E uma prova dessa generosidade aflorou em plena ascensão de Navalha na Carne. Depois que a atriz Tônia Carrero conseguiu a liberação da peça, através de seus contatos com o alto escalão da ditadura, o espetáculo tornou-se uma febre do teatro brasileiro, com encenações simultâneas em São Paulo e no Rio de Janeiro. Na capital carioca, só a presença de Tônia no papel principal – o da prostituta Neusa Sueli – era garantia de sucesso. Plínio tinha nos direitos autorais do texto uma boa fonte de renda.

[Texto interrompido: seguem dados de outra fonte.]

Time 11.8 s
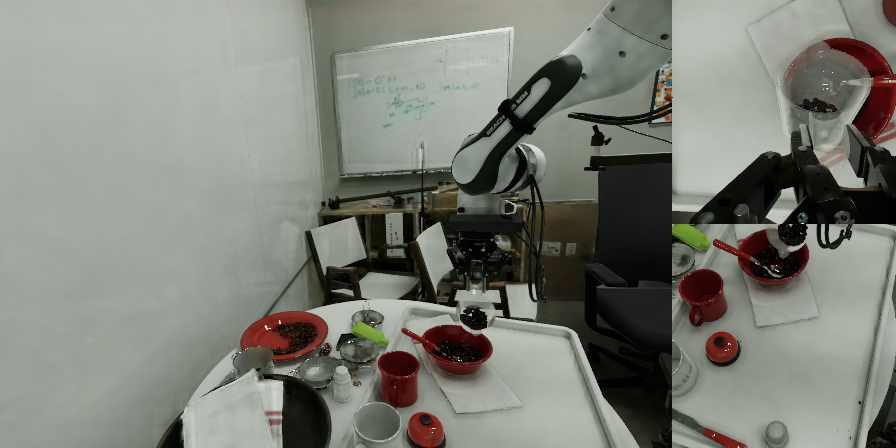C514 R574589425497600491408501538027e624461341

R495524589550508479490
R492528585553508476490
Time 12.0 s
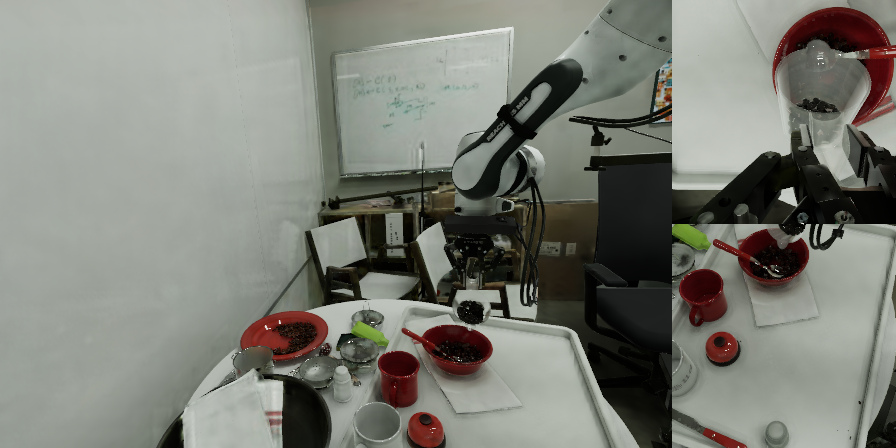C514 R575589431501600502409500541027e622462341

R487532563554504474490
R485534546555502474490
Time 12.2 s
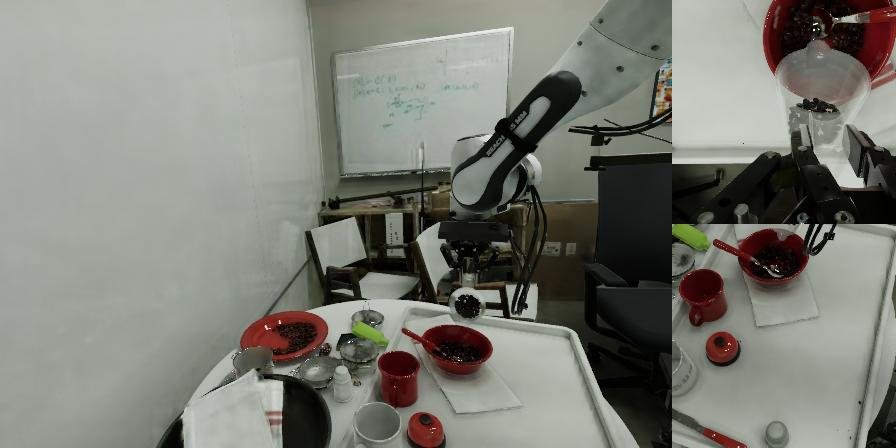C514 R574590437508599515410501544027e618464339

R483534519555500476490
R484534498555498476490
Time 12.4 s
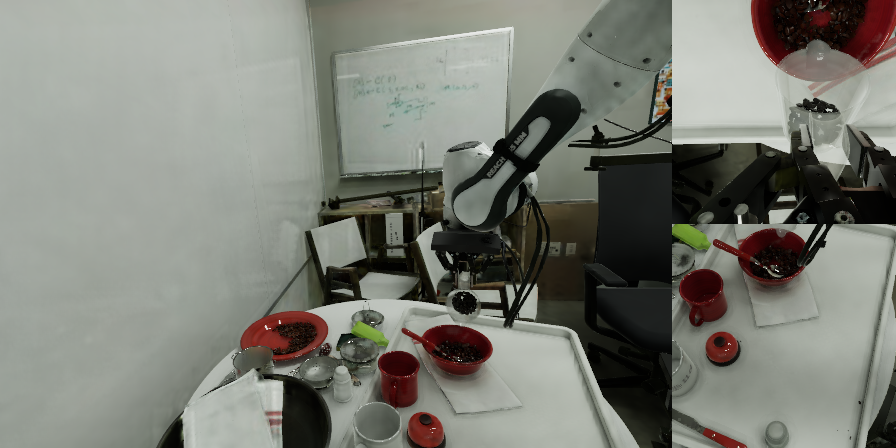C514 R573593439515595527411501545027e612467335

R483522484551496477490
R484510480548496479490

Mas Kiko se lembra dos mínimos detalhes quando seu pai reuniu a família na sala da casa para comunicar que estava abrindo mão do dinheiro que recebia pela peça. “Ele nos juntou para dizer que doaria os recursos a um ator que tinha um problema de saúde e que precisava viajar para fazer um tratamento”, conta. Com a proibição de Navalha na Carne, boa parte da classe teatral se mobilizou em torno da liberação do texto, “e o Plínio entendeu que esse gesto era o mínimo que poderia fazer para retribuir a alguém que tinha ajudado naquela luta. Por mais que nem o conhecesse direito, era uma pessoa que estava precisando mais do que a gente naquele momento”, acrescenta. Quem conheceu a fundo o dramaturgo faz questão de ressaltar que a obsessão pelo dinheiro, definitivamente, não fazia parte de sua personalidade. “Acho que o Plínio foi uma das pessoas mais libertas que conheci, não estava preso a nenhum tipo de padrão”, afirma Oswaldo Mendes.

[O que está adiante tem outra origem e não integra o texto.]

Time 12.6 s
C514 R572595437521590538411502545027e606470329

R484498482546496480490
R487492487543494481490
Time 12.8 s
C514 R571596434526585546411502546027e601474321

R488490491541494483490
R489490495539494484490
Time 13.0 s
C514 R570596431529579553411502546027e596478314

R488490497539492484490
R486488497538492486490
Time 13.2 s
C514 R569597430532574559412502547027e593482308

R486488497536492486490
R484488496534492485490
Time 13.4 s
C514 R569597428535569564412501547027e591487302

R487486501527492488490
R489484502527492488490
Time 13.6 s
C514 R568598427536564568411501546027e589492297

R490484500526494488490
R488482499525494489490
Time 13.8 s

Quartim de Moraes também participou de uma história exemplar que reflete esse desapego material. “Foi de um dos seus ‘livrinhos’ que eu tirei aquele texto fantástico chamado O Ator (ver box), que transformei em pôster e que fez um grande sucesso no final dos anos 80”, narra. A impressão foi bancada pela Nossa Caixa – Nosso Banco, onde Moraes coordenava os projetos culturais da instituição. Ele conta que Plínio usou como referência, para calcular o dinheiro que cobraria pelos direitos autorais, o equivalente ao preço de um clarinete novo para seu filho Kiko, que estava começando a estudar música. “Os seus textos valiam o que ele precisava no momento”, explica Oswaldo Mendes.
O temperamento impulsivo também proporcionava histórias engraçadas. O dramaturgo jantava todas as noites, religiosamente, em um dos restaurantes mais tradicionais de São Paulo, o Gigetto. Ele possuía uma mesa cativa na casa, em frente ao caixa, cortesia dos proprietários. O maître Mariano José dos Santos, que durante anos atendeu o autor santista, conta que Plínio Marcos chegou a enxotar um de seus clientes: o juiz de futebol argentino Javier Castrilli. Em 1998, o árbitro se notabilizou por uma atuação duvidosa em um jogo que garantiu a passagem do Corinthians para a final do Campeonato Paulista daquele ano. Horas depois da partida, cometeu a imprudência de escolher o Gigetto para comer. Torcedor do Jabaqüara e do Santos, Plínio liderou outros freqüentadores do restaurante que, de tanto xingarem o juiz, acabaram expulsando-o do local. “O Plínio adorava futebol, mas odiava o Corinthians”, diz Santos.
O episódio com o juiz argentino ocorreu um ano antes do falecimento do autor. Sua morte tirou uma pedra do sapato dos “cidadãos contribuintes”, que ele fazia questão de incomodar com sua obra e com suas atitudes. Porém, também significou um doloroso golpe na história do teatro brasileiro. “Eu gostaria que as peças do Plínio fossem mais encenadas, representadas por grandes nomes da nossa dramaturgia. Infelizmente, elas são sempre atuais, como ele mesmo dizia”, reflete Magaldi.